Reference T1 values were: 228, 346, 539, 564, 784, 895, 927, 1,302, 1,537, 1,674, 1,854 and 1,949 ms. Co-efficient of variability with each MOLLI scheme at simulated HR of 40, 60, 80, 100 with flip angle of 35° was 6.77 to 9.55; when flip angle was 50 CoV ranged between 7.76 and 11.1 (Table 1).
T1 was persistently under-estimated by all MOLLI acquisitions. Error was greatest when gel T1 was longer, and at higher HRs.

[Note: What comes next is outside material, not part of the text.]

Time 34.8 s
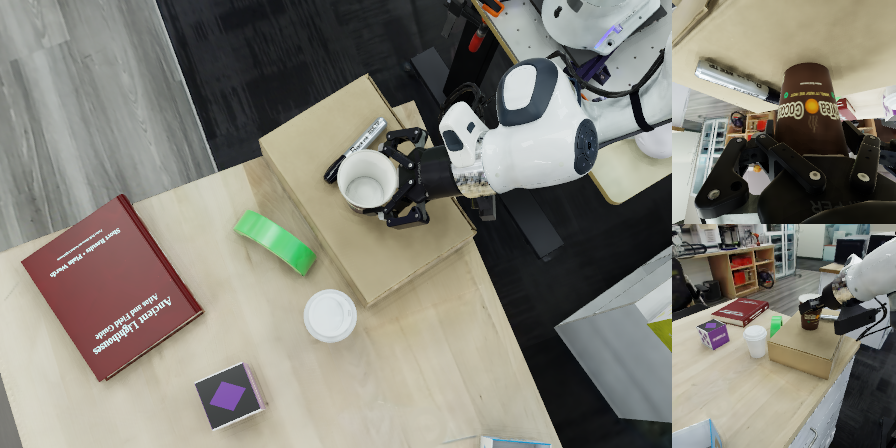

For all schemes at a simulated HR of less than 100 b/min the co-efficient of variability was acceptable at less than 10%. Performance of the 3b(3s)3b(3s)5b MOLLI with 50° showed the lowest precision (CoV: 11.10). The performance of the MOLLI schemes in phantoms compared to reference T1, when T1 is of clinical relevance, (346, 539, 927, 1,302, 1,949 ms with T2 respectively 113, 86, 99, 180, 161 ms) are shown in Figures 1 and 2.

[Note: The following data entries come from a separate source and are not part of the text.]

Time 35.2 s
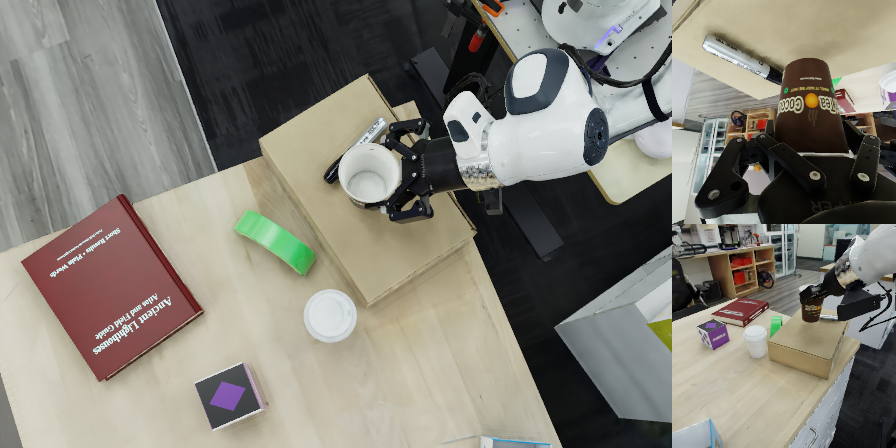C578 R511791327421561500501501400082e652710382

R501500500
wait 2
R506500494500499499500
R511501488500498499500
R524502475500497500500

Demographic characteristics of the study population are as presented in Table 2. The mean age was 27±3 years (seven males). Body surface area (BSA) corrected left ventricular end diastolic volume (LVEDV) (101±12 mL/m2), LV mass (52±7 g/m2) and EF (57%±2%) were normal. All volunteers had normal right ventricular function and had normal LGE images; 119 of 120 acquired mid-ventricular short axis MOLLI acquisitions were suitable for analysis (one acquisition error prohibited analysis).
Native myocardial T1: With a flip angle of 35° infero-septal native T1 (ms) was similar for all MOLLI acquisitions (Table 3). Native T1 was higher when flip angle was 35° compared to 50°, and highest using the 5b(3s)3b scheme. Inter-study reproducibility of native T1 measurement was good for all pulse sequences (Table 4).
Post contrast T1: Using a flip angle of 35°, infero-septal post-contrast T1 (ms) was similar for all MOLLI acquisitions and coefficient of variability was low (Table 5).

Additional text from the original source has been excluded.